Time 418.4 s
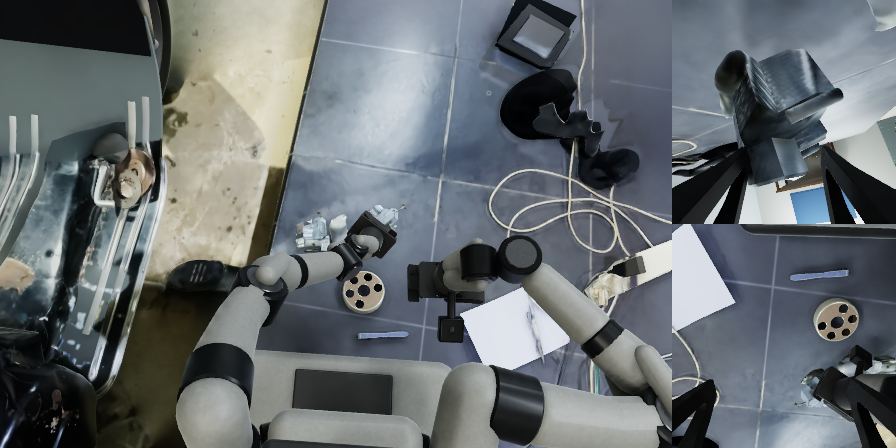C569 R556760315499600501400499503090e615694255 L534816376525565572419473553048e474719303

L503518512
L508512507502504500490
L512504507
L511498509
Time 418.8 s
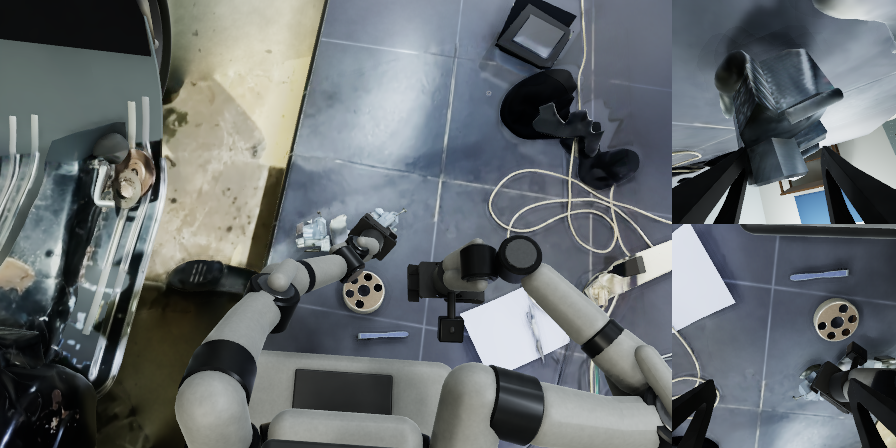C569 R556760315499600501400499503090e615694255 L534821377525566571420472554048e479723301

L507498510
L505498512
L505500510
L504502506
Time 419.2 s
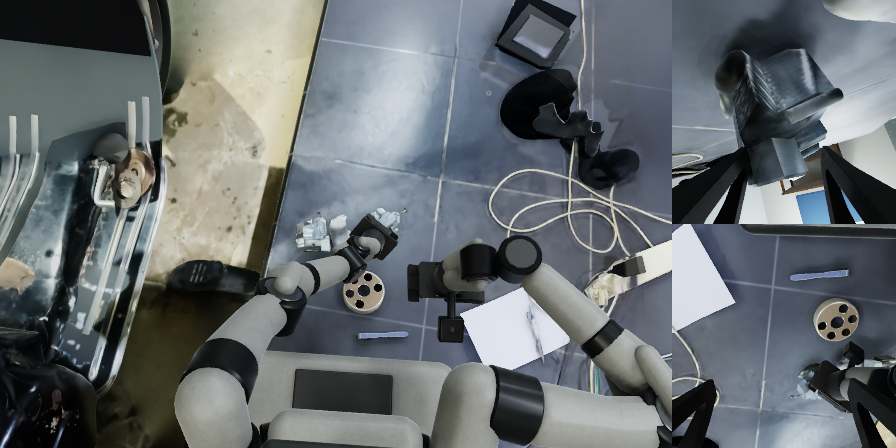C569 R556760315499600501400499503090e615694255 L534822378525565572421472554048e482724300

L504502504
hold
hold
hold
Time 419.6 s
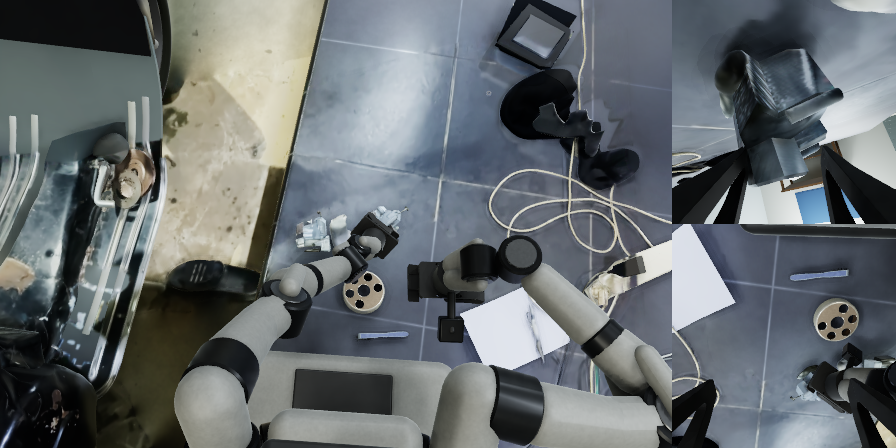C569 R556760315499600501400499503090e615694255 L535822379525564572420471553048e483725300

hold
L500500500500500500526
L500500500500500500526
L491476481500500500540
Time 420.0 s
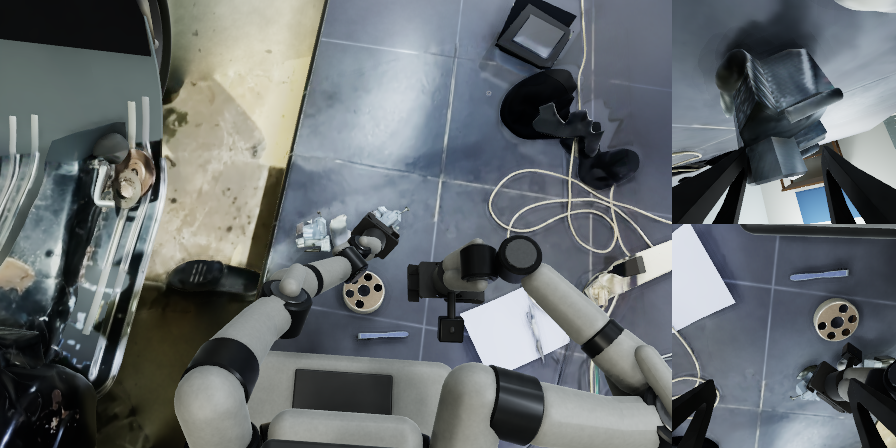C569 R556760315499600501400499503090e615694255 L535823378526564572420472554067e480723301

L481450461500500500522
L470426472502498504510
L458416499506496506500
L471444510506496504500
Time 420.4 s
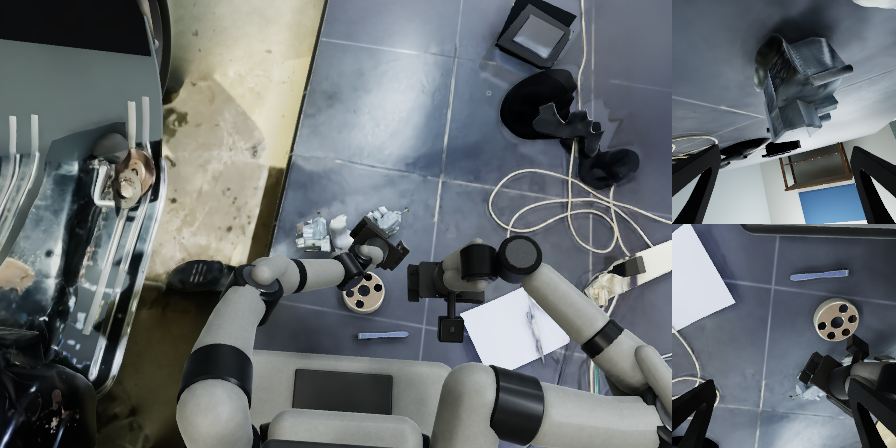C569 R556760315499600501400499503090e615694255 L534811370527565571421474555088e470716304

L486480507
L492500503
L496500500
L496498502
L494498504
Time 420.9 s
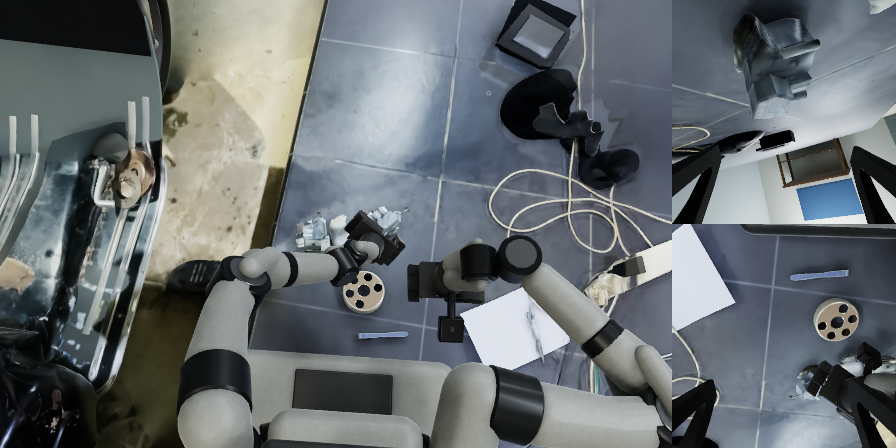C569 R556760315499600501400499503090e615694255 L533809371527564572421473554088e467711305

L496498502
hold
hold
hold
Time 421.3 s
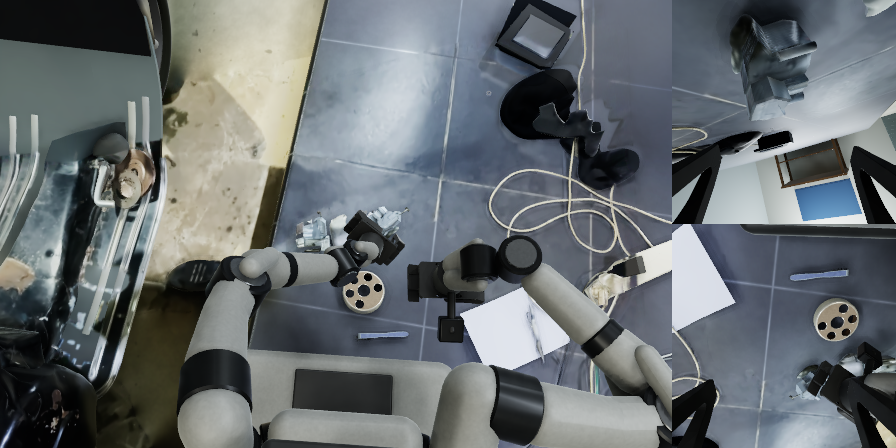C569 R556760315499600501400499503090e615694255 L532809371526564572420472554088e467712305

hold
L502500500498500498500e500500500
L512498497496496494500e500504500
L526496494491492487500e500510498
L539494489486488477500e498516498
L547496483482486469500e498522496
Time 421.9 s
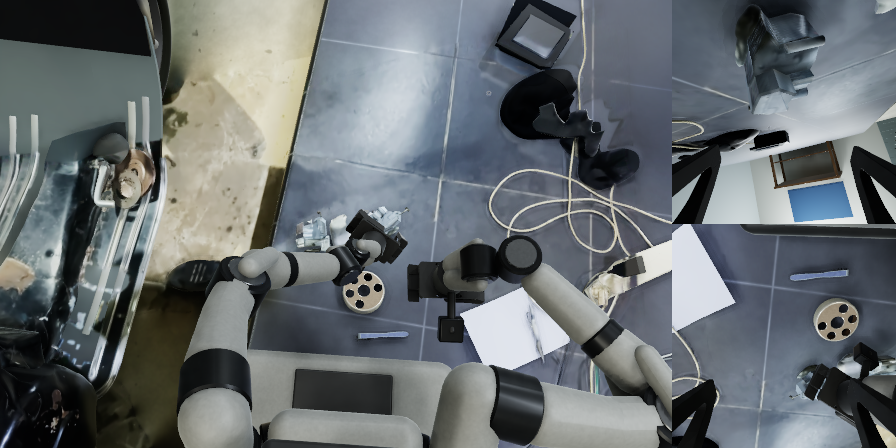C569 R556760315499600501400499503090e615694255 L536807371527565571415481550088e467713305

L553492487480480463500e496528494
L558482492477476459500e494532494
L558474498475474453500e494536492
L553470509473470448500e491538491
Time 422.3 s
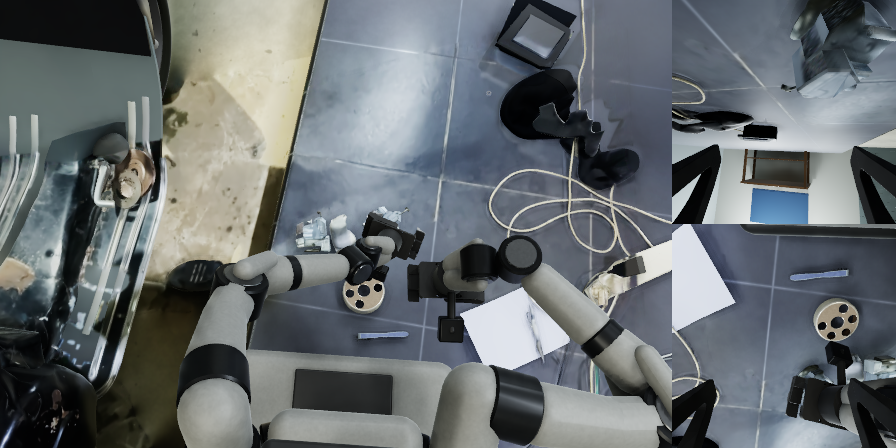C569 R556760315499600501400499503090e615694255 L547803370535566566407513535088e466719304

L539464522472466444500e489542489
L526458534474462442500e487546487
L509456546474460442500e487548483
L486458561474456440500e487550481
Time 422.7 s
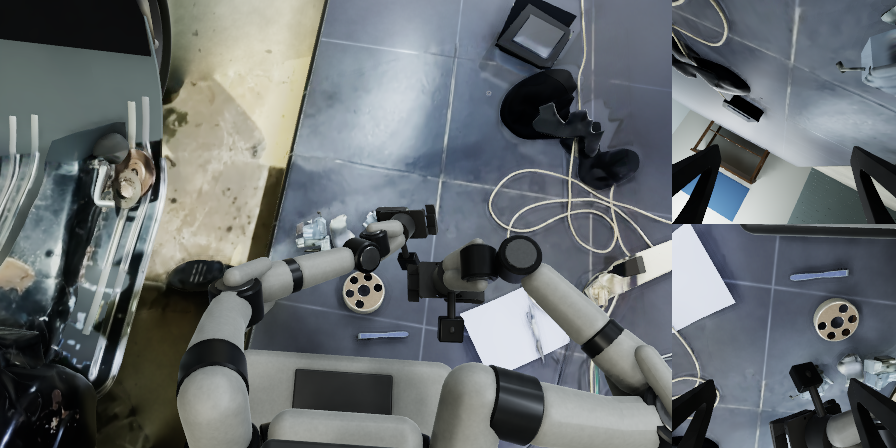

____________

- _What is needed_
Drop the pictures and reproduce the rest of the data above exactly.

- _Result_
Time 418.4 s
C569 R556760315499600501400499503090e615694255 L534816376525565572419473553048e474719303

L503518512
L508512507502504500490
L512504507
L511498509
Time 418.8 s
C569 R556760315499600501400499503090e615694255 L534821377525566571420472554048e479723301

L507498510
L505498512
L505500510
L504502506
Time 419.2 s
C569 R556760315499600501400499503090e615694255 L534822378525565572421472554048e482724300

L504502504
hold
hold
hold
Time 419.6 s
C569 R556760315499600501400499503090e615694255 L535822379525564572420471553048e483725300

hold
L500500500500500500526
L500500500500500500526
L491476481500500500540
Time 420.0 s
C569 R556760315499600501400499503090e615694255 L535823378526564572420472554067e480723301

L481450461500500500522
L470426472502498504510
L458416499506496506500
L471444510506496504500
Time 420.4 s
C569 R556760315499600501400499503090e615694255 L534811370527565571421474555088e470716304

L486480507
L492500503
L496500500
L496498502
L494498504
Time 420.9 s
C569 R556760315499600501400499503090e615694255 L533809371527564572421473554088e467711305

L496498502
hold
hold
hold
Time 421.3 s
C569 R556760315499600501400499503090e615694255 L532809371526564572420472554088e467712305

hold
L502500500498500498500e500500500
L512498497496496494500e500504500
L526496494491492487500e500510498
L539494489486488477500e498516498
L547496483482486469500e498522496
Time 421.9 s
C569 R556760315499600501400499503090e615694255 L536807371527565571415481550088e467713305

L553492487480480463500e496528494
L558482492477476459500e494532494
L558474498475474453500e494536492
L553470509473470448500e491538491
Time 422.3 s
C569 R556760315499600501400499503090e615694255 L547803370535566566407513535088e466719304

L539464522472466444500e489542489
L526458534474462442500e487546487
L509456546474460442500e487548483
L486458561474456440500e487550481
Time 422.7 s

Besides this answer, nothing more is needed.